Those vital monsoon rains, on which the economies of large parts of Asia and Africa depend, may in turn be linked to the details of Earth's orbit. Climatologists have suspected that slight changes in that orbit can make the difference between more abundant rains and the somewhat drier conditions known today. Now, in what he calls a climatic ''sensitivity experiment,'' meteorologist John E. Kutzbach has made a computer study which tends to confirm these suspicions.
At the University of Wisconsin's Center for Climatic Research, which he heads , Kutzbach has programmed a mathematical model of climatic conditions some 9,000 years ago. At that time, the perihelion of Earth's orbit - the point closest to the sun - was reached on July 30 rather than Jan. 3. Earth's axis was tilted 24. 23 degrees with respect to its orbital plane instead of 23.45 degrees. And the eccentricity of the orbit - a measure of how much it departs from a circle - was 0.0193 rather than 0.0167.

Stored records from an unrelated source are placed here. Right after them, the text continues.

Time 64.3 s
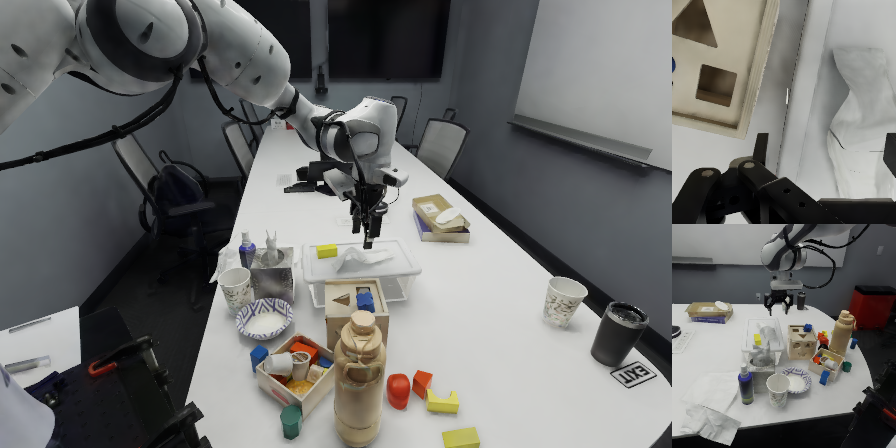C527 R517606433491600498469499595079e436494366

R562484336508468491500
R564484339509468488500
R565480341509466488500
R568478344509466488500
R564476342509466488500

In other words, Earth came closest to the sun in summer rather than winter. The sun swung farther north and south of the equator with the seasons. And a more ellipitical orbit carried our planet farther from and closer to the sun at the extreme orbital positions than happens today.
Running his simulation program on the computer at the National Center for Atmospheric Research at Boulder, Colo., Kutzbach found that these minor orbital changes made a major difference in monsoon weather. An average 6 percent greater solar energy income from June to August (with a compensating deficit in winter) was reflected in stronger land-sea temperature contrasts. Kutzbach explains that this ''generates a vast continent-scale sea breeze, with air moving from the 'cool' ocean to the 'warm' land. This stronger monsoonal circulation brings more moisture from the oceans to the land masses and results in heavier monsoon rains.''
In a report of his experiment in Science, Kutzbach notes that his results agree with geological and oceanographic evidence of greater rainfall and substantially larger lakes in Africa, the Middle East, and other monsoonal areas. This period of enlarged lakes ran from 10,000 to 5,000 years ago. Likewise, the increased summer heating peaked around 10,000 to 9,000 years ago and had returned close to its present level by 5,000 years ago.
Kutzbach considers his model preliminary. It simulates ice sheets poorly and neglects feedbacks from land surface conditions and carbon dioxide in the atmosphere. He urges followup studies with more sophisticated models.
Nevertheless, his study does add to understanding of how Earth's orbit affects climate. Thus it contributes to the building of computer models that can begin to predict future climate changes.